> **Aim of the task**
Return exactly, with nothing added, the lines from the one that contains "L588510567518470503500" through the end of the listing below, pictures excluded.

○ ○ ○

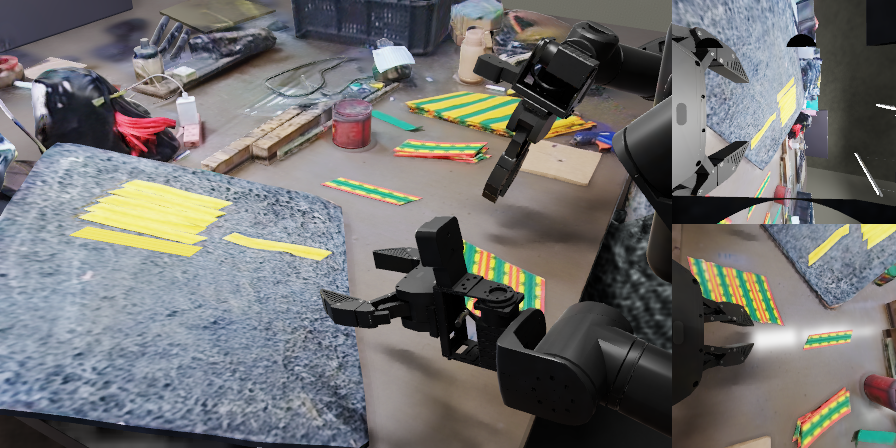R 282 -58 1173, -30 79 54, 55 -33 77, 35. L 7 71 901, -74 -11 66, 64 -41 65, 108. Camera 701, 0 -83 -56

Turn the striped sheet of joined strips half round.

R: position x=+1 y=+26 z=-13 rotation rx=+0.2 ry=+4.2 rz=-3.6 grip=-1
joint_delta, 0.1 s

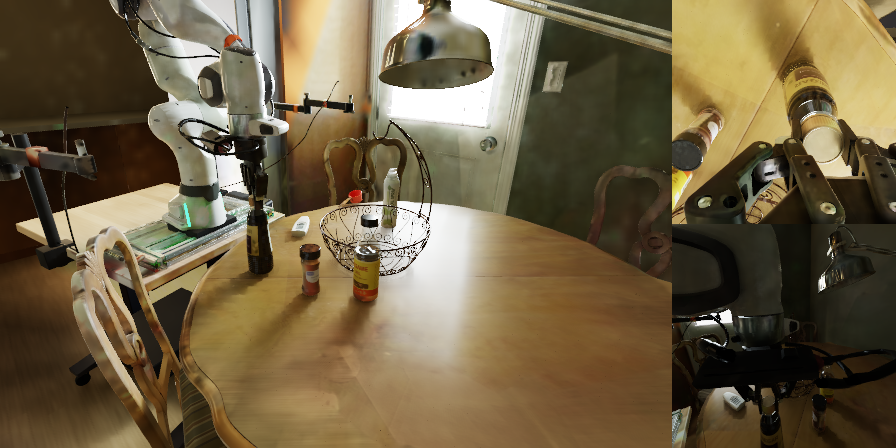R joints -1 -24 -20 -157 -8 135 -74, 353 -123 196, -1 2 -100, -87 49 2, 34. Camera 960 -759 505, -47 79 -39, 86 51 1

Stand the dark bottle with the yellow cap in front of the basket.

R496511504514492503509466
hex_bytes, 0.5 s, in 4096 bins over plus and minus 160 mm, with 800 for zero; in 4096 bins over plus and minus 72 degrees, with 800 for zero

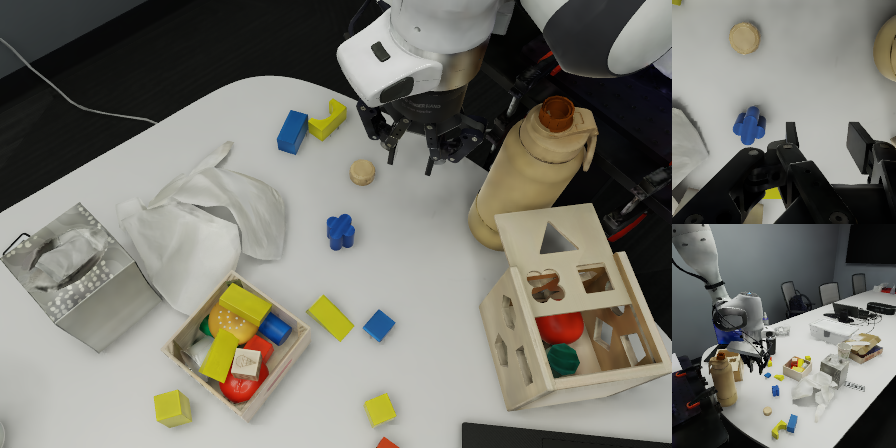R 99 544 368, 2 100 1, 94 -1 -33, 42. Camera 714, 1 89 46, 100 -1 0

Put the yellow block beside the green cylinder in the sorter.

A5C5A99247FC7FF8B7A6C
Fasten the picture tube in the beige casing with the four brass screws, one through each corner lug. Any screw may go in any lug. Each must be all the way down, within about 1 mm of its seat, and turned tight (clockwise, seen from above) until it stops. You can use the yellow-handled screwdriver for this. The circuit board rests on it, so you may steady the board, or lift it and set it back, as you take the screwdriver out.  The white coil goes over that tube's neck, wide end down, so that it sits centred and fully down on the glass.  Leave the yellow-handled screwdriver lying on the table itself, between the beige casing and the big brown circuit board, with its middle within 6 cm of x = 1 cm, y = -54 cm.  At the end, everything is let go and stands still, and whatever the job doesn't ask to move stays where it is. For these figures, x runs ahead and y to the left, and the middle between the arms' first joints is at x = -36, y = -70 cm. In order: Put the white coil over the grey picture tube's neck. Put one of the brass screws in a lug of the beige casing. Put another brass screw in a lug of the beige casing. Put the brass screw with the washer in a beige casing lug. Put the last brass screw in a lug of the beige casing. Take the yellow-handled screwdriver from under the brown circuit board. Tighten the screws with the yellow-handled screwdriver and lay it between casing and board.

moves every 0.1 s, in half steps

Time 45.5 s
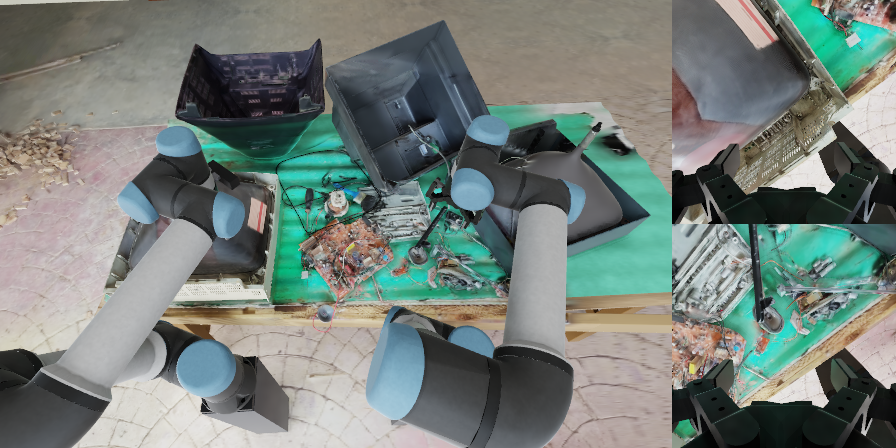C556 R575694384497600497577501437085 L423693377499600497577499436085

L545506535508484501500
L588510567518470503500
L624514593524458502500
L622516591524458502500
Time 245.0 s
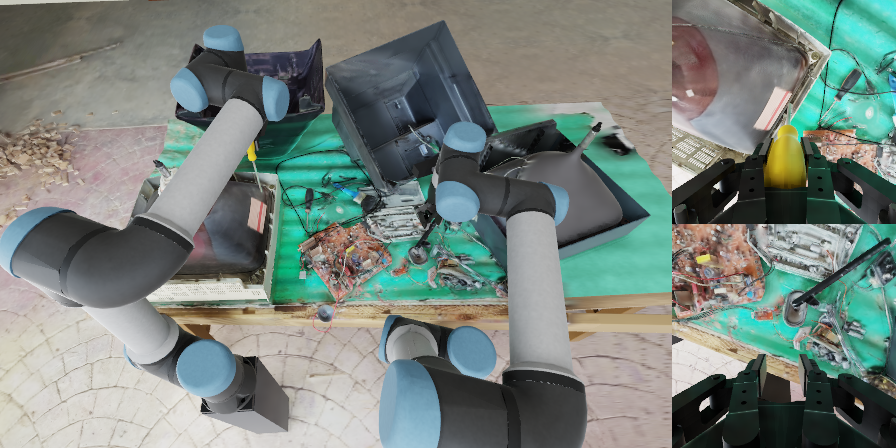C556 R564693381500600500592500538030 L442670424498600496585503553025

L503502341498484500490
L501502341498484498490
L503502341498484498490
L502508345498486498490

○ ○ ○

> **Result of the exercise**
L588510567518470503500
L624514593524458502500
L622516591524458502500
Time 245.0 s
C556 R564693381500600500592500538030 L442670424498600496585503553025

L503502341498484500490
L501502341498484498490
L503502341498484498490
L502508345498486498490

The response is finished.